Vielleicht brauchen wir sie für den Nachmittag anderswo.“
„Wir
werden sie natürlich nichts nachts anrufen oder so was. Aber
schalten sie ihr Handy ja nicht aus!“
„Sie
verdienen ganz gut bei uns!“
„Beim
RettungsRing sollten sie, sagen wir mal, etwas robuster sein. Aber
das sind sie ja, das sehe ich ihnen an.“
„Wir
haben so viele Probleme mit Leuten, die einfach ihr Handy
ausschalten. Also ich bitte sie inständigst, ihr Handy nicht
auszuschalten.“
„Niemand
wird ihnen ein Bein ausreißen, wenn’s mal nicht so läuft. Sie
sind Springer, die Leute wissen das.“
„Und
was studieren sie? Ach ja, interessant! Und was macht man dann
damit?“
„Bitte
schalten sie ihr Handy bloß nicht aus!“
Ich
befand mich in der Nähe der Hauptwache. Ich kannte die Straße. Ein
Comicladen befand sich irgendwo in der Nähe, den ich früher öfter
aufsuchte. Ich hatte das verrückte Bedürfnis, wieder hineinzugehen.

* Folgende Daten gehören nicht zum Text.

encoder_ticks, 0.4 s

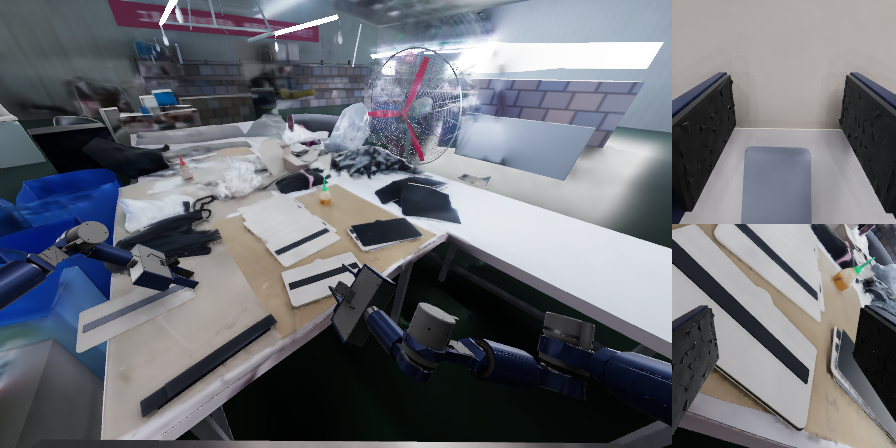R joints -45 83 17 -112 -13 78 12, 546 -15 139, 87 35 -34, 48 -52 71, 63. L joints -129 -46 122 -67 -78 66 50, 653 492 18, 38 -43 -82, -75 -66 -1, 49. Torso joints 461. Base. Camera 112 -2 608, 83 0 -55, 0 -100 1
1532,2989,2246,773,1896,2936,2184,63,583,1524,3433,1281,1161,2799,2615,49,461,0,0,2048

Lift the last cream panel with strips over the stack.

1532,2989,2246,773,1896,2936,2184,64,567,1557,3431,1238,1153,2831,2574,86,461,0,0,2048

Er erinnerte mich an eine einfachere Zeit. Ich lebte noch zuhause,
ich hatte gerade angefangen in Frankfurt zu studieren. Ich musste
auch nicht arbeiten. Meine Wochenenden waren frei. Freitags nach der
letzten Veranstaltung machte ich mich auf den Weg in den Comicladen.

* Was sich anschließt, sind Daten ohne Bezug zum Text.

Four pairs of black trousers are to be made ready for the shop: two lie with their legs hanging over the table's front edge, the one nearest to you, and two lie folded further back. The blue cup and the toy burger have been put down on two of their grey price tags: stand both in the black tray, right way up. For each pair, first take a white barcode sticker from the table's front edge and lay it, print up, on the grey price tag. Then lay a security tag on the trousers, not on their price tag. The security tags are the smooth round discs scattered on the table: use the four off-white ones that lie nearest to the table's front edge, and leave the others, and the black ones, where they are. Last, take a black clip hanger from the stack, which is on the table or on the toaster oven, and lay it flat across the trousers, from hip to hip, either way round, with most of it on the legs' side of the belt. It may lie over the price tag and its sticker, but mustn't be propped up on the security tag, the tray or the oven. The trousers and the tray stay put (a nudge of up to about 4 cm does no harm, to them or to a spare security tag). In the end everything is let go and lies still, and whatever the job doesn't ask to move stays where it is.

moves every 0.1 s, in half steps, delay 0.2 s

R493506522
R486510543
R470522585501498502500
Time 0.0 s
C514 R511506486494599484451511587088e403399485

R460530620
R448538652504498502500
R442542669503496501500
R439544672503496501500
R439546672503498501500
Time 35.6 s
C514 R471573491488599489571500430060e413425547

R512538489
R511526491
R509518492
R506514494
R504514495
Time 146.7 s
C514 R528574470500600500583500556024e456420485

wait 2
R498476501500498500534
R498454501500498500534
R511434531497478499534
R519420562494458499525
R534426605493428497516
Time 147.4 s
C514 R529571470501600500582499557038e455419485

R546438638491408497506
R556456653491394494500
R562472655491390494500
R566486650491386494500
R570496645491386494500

Ich sah den langhaarigen Verkäufer mit dem Batman-T-Shirt, der in
irgendeinen hippen Garth Ennis-Comic vertieft war. Er grummelte ein
Hallo, und las weiter. Es war sonst niemand da. Der Laden war von
einer angenehmen Stille erfüllt. Der Lärm von draußen schien jene
heiligen Hallen nicht zu erreichen. Es lief nicht mal Musik. Ab und
zu warf ich einen Blick auf den Verkäufer. Ich hatte ihn nie nach
seinem Namen gefragt. Ob der Laden genug Geld abwarf? Er schien sich
keine Sorgen zu machen. Sein Gesicht war speckig, aber faltenfrei. Er
rasierte sich sicher nur einmal die Woche. Er musste nicht erwachsen
werden. Hier nicht. Er hatte die Welt ausgetrickst. Aber auch ich
hatte keine Sorgen, wenn ich freitags hier reinspazierte. Ich war
zuhause.
Ich
kaufte nicht immer was, manchmal war ich nur am Stöbern. Ich
flanierte durch den Comicladen. Blieb mal vor einer Neuausgabe
stehen, dann wieder vor einem Heft, das niemand je zu kaufen schien.

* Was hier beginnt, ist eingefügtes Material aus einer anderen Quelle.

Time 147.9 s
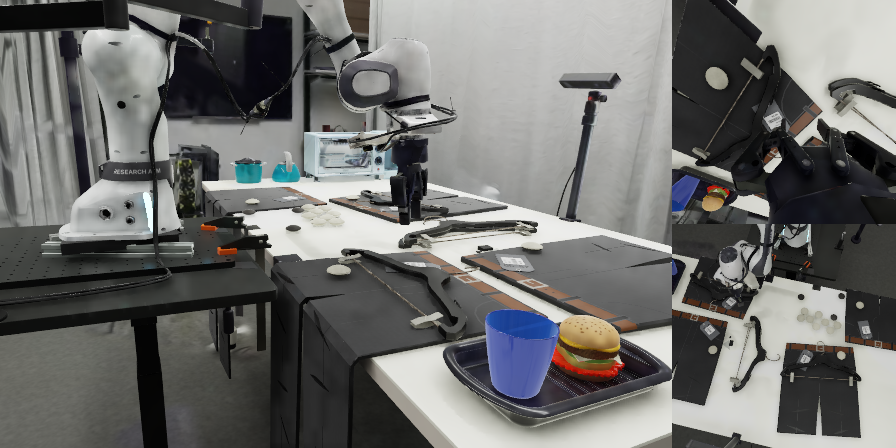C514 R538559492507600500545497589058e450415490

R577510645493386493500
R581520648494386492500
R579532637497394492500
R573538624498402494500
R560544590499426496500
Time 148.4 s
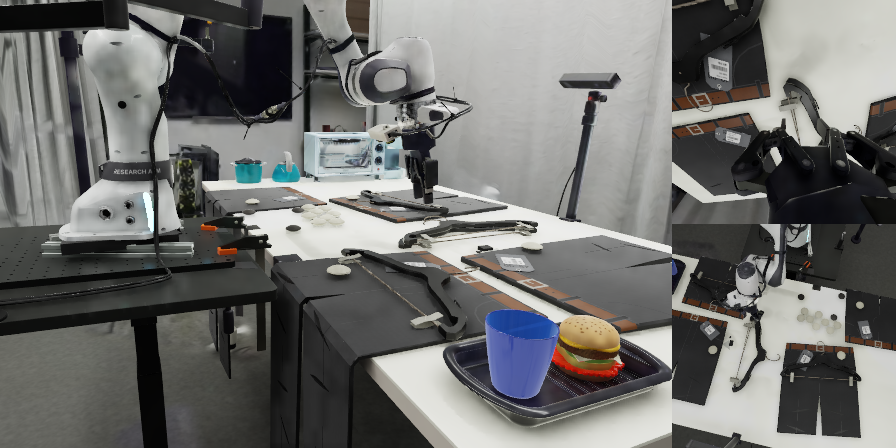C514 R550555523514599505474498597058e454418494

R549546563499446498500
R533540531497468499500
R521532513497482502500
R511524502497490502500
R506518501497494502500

Ich blätterte darin herum, und dachte, vielleicht kaufe ich es
nächste Woche.
Irgendwann
musste ich die Uni wechseln, und landete in Mainz. Ich mietete ein
Apartment, begann zu arbeiten. Mein Abschluss verzögerte sich immer
weiter. Ich lernte viel über das Leben. Ich hörte auf, Comics zu
lesen.
Ich
lief durch die Straße, aber ich fand den Laden nicht wieder.